The Baader Meinhof Complex (2008)

Quartile rating: 7.5/10 · 1 rating

When German police viciously quell a protest against the shah of Iran, popular journalist Ulrike Meinhof rebels against her dishonest marriage, walks away from her children and joins radical anarchist Andreas Baader. Together with Baader's girlfriend, Gudrun Ensslin, they form the violent Red Faction Army, and together perpetrate a slew of terrorist attacks as a way of disrupting the fabric of what they see as an increasingly fascist state.

The Quartile Take

The Baader Meinhof Complex is a sprawling, ambitious dramatization of West Germany's most notorious terrorist organization. Uli Edel directs with kinetic energy and the film benefits enormously from committed performances across the board — Martina Gedeck as Meinhof and Moritz Bleibtreu as Baader are particularly strong, earning the acting category a high mark.

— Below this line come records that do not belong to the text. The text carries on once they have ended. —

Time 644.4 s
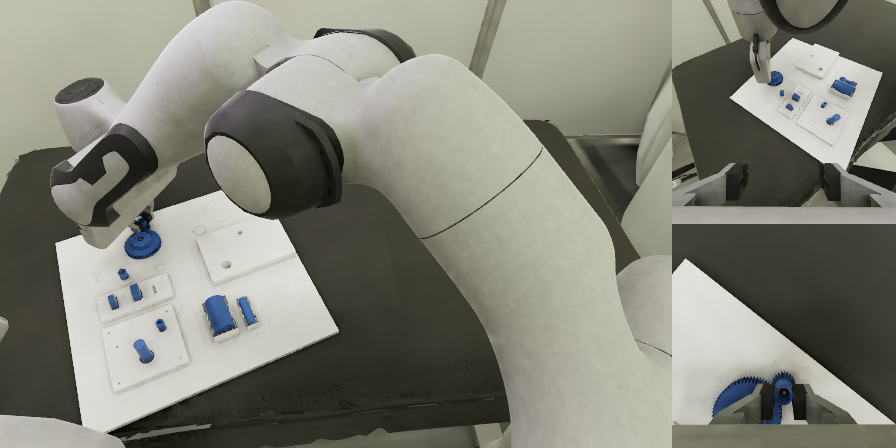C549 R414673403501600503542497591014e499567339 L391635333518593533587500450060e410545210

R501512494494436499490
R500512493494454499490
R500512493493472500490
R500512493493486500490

The plot is comprehensive but episodic, sometimes feeling like a checklist of historical events rather than a dramatically cohesive narrative, which limits its storytelling impact. Cinematography is competent and period-appropriate without being especially distinctive. Novelty is moderate — the film covers well-documented history but does so with German directness and without glorifying its subjects, which gives it a certain integrity, though it doesn't reinvent the political thriller genre. The ending, depicting the Stammheim prison deaths, is sobering and appropriately bleak but somewhat diffuse given the sheer number of characters followed throughout.